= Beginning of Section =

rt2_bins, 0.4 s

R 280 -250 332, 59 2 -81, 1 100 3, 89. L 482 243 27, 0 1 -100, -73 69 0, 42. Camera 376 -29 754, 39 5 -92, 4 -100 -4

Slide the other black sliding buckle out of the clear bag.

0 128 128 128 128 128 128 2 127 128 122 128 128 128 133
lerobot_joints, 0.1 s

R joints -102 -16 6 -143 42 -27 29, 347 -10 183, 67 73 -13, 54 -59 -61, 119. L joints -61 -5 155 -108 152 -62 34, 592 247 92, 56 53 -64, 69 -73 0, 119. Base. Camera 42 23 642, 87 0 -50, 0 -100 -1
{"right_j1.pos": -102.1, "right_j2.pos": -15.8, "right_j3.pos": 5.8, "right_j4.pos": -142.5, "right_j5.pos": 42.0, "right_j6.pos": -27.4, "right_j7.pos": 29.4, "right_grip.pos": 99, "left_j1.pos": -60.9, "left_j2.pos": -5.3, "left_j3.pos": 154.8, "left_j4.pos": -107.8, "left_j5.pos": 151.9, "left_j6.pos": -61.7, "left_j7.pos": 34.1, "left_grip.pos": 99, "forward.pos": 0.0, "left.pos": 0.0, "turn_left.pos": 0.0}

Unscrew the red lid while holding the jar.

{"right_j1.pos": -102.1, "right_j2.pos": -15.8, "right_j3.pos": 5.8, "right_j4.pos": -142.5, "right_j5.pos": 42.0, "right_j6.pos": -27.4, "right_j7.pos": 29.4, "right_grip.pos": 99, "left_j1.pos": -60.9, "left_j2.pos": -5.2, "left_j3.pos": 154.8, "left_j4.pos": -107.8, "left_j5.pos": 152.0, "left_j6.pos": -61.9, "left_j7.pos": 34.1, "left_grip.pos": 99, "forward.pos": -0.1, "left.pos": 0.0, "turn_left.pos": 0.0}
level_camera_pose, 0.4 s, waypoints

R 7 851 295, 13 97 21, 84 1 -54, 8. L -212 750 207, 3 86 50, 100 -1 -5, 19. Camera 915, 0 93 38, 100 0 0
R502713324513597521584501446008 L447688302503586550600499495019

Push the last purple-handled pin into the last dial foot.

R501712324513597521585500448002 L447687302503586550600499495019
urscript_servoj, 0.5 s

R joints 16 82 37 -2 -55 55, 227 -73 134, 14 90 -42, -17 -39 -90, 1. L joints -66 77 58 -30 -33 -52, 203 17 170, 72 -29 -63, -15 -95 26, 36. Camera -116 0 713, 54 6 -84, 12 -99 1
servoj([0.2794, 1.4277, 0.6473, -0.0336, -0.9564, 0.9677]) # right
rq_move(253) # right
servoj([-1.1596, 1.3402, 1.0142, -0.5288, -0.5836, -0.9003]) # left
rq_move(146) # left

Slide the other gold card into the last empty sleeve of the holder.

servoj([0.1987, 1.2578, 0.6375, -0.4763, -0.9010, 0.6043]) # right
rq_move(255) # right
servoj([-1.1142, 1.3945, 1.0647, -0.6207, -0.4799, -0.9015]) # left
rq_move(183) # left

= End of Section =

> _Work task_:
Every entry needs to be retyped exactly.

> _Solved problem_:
rt2_bins, 0.4 s

R 280 -250 332, 59 2 -81, 1 100 3, 89. L 482 243 27, 0 1 -100, -73 69 0, 42. Camera 376 -29 754, 39 5 -92, 4 -100 -4

Slide the other black sliding buckle out of the clear bag.

0 128 128 128 128 128 128 2 127 128 122 128 128 128 133
lerobot_joints, 0.1 s

R joints -102 -16 6 -143 42 -27 29, 347 -10 183, 67 73 -13, 54 -59 -61, 119. L joints -61 -5 155 -108 152 -62 34, 592 247 92, 56 53 -64, 69 -73 0, 119. Base. Camera 42 23 642, 87 0 -50, 0 -100 -1
{"right_j1.pos": -102.1, "right_j2.pos": -15.8, "right_j3.pos": 5.8, "right_j4.pos": -142.5, "right_j5.pos": 42.0, "right_j6.pos": -27.4, "right_j7.pos": 29.4, "right_grip.pos": 99, "left_j1.pos": -60.9, "left_j2.pos": -5.3, "left_j3.pos": 154.8, "left_j4.pos": -107.8, "left_j5.pos": 151.9, "left_j6.pos": -61.7, "left_j7.pos": 34.1, "left_grip.pos": 99, "forward.pos": 0.0, "left.pos": 0.0, "turn_left.pos": 0.0}

Unscrew the red lid while holding the jar.

{"right_j1.pos": -102.1, "right_j2.pos": -15.8, "right_j3.pos": 5.8, "right_j4.pos": -142.5, "right_j5.pos": 42.0, "right_j6.pos": -27.4, "right_j7.pos": 29.4, "right_grip.pos": 99, "left_j1.pos": -60.9, "left_j2.pos": -5.2, "left_j3.pos": 154.8, "left_j4.pos": -107.8, "left_j5.pos": 152.0, "left_j6.pos": -61.9, "left_j7.pos": 34.1, "left_grip.pos": 99, "forward.pos": -0.1, "left.pos": 0.0, "turn_left.pos": 0.0}
level_camera_pose, 0.4 s, waypoints

R 7 851 295, 13 97 21, 84 1 -54, 8. L -212 750 207, 3 86 50, 100 -1 -5, 19. Camera 915, 0 93 38, 100 0 0
R502713324513597521584501446008 L447688302503586550600499495019

Push the last purple-handled pin into the last dial foot.

R501712324513597521585500448002 L447687302503586550600499495019
urscript_servoj, 0.5 s

R joints 16 82 37 -2 -55 55, 227 -73 134, 14 90 -42, -17 -39 -90, 1. L joints -66 77 58 -30 -33 -52, 203 17 170, 72 -29 -63, -15 -95 26, 36. Camera -116 0 713, 54 6 -84, 12 -99 1
servoj([0.2794, 1.4277, 0.6473, -0.0336, -0.9564, 0.9677]) # right
rq_move(253) # right
servoj([-1.1596, 1.3402, 1.0142, -0.5288, -0.5836, -0.9003]) # left
rq_move(146) # left

Slide the other gold card into the last empty sleeve of the holder.

servoj([0.1987, 1.2578, 0.6375, -0.4763, -0.9010, 0.6043]) # right
rq_move(255) # right
servoj([-1.1142, 1.3945, 1.0647, -0.6207, -0.4799, -0.9015]) # left
rq_move(183) # left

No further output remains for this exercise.